A Tennessee woman has been charged with attempted murder in the first degree after a failed attempt to abort a fetus with a coat hanger.
Anna Yocca, 31, of Murfreesboro, TN, was six months into her pregnancy when she attempted to abort her fetus, reports the Murfreesboro Post. After she started bleeding, Yocca and her boyfriend went to the emergency room at St. Thomas Rutherford Hospital. Yocca was transferred to Nashville's St. Thomas Mid-Town, where the hospital staff delivered the child.
Tennessee, Yocca's home state, prohibits abortions after 12 weeks of pregnancy, and Tennessee clinics don't provide abortions after 16 weeks of pregnancy. For women who seek abortions, Tennessee state law requires two visits to the clinic, with a 48-hour waiting period. As of 2011, the state had only 14 abortion providers, according to the Guttmacher Institute, and 63 percent of Tennessee women lived in counties with no abortion clinics. Tennessee is also one of 38 states where fetal homicide is a crime.
Yocca attempted the self-abortion in September, when she was 24 weeks' pregnant. She was arrested on Wednesday and has now been incarcerated, and is being held on $200,000 bail. Yocca, who was indicted by a Rutherford County grand jury, is due in court on December 21.

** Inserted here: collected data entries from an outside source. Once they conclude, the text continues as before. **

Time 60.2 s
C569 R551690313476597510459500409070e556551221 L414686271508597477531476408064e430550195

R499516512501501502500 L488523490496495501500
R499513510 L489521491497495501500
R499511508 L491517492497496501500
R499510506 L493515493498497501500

Tennessee law requires health providers to "use due care to preserve [the] life of [a] baby born alive" in the case of unlawful abortions. Yocca's baby survived; it weighed just 1.5 pounds after the delivery, according to the Post. Doctors believe the child will experience long-term medical issues.

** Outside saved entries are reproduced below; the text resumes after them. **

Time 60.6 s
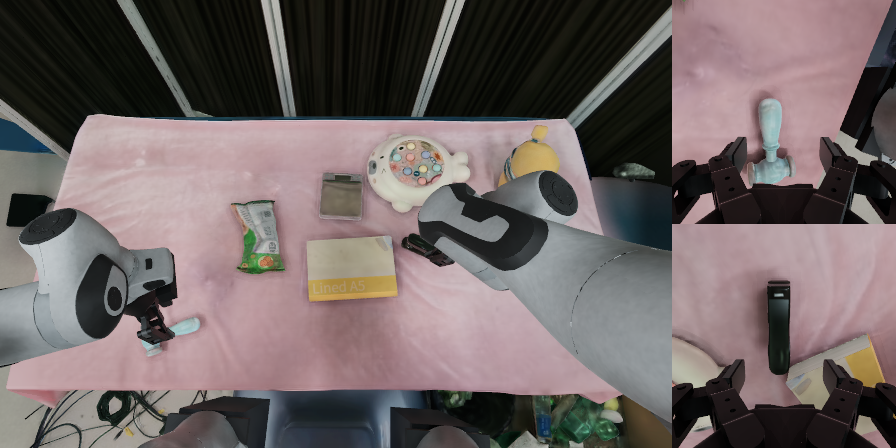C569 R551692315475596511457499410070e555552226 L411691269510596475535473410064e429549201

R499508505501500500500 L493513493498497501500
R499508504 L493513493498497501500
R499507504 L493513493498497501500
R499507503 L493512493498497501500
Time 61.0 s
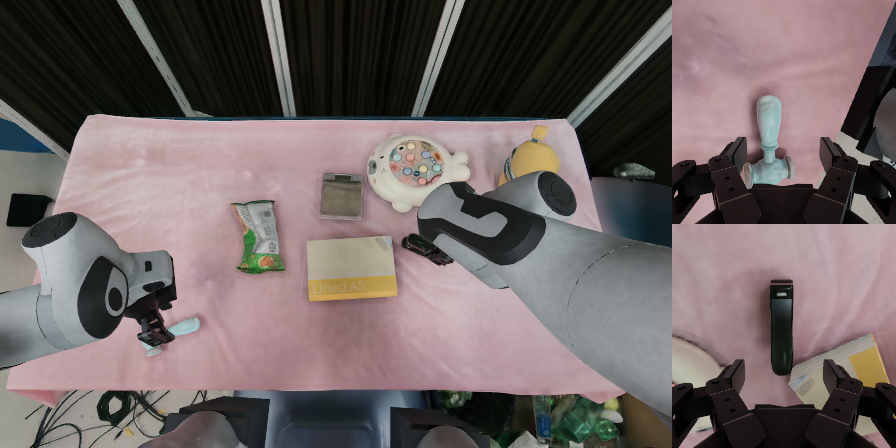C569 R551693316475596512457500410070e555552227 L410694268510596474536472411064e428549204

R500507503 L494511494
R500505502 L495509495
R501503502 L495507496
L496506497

Though coat hanger abortions may seem like a grisly thing of the past, The Washington Post notes that many women in the U.S. have attempted the procedure in recent years. In 2009, a team of doctors in Washington state published a case study on a woman who attempted to abort twin fetuses with a coat hanger.

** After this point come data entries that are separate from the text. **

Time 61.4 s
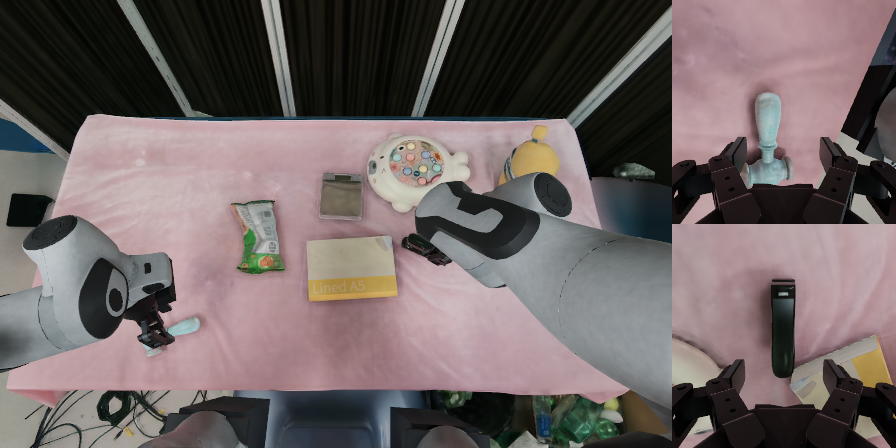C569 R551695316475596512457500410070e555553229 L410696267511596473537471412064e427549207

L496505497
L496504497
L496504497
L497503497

Cherisse Scott, founder and CEO of the Memphis-based reproductive-rights organization SisterReach, said in a statement provided to Refinery29 that the incident "could have been avoided" if Tennessee had less restrictive abortion laws. "The Tennessee legislature is responsible for the coat hanger; however, Ms. Yocca is on trial, and that is unacceptable," Scott said in the statement. Scott added that incidents like Yocca's could "happen more frequently" if the state doesn't repeal its fetal assault law, which allows penalties of up to 15 years in prison for harming a fetus.
A study from the Texas Policy Evaluation Project found that the number of self-induced abortions in the state increased when access to abortion services decreased. "This new study confirms that women who are denied safe, legal abortion care where they live are more likely to take matters into their own hands — with often devastating consequences," Nancy Northup, president and CEO of the Center for Reproductive Rights, said in a November statement.
Correction: Tennessee legislators passed a law banning abortions after 12 weeks, but that ban has not gone into effect.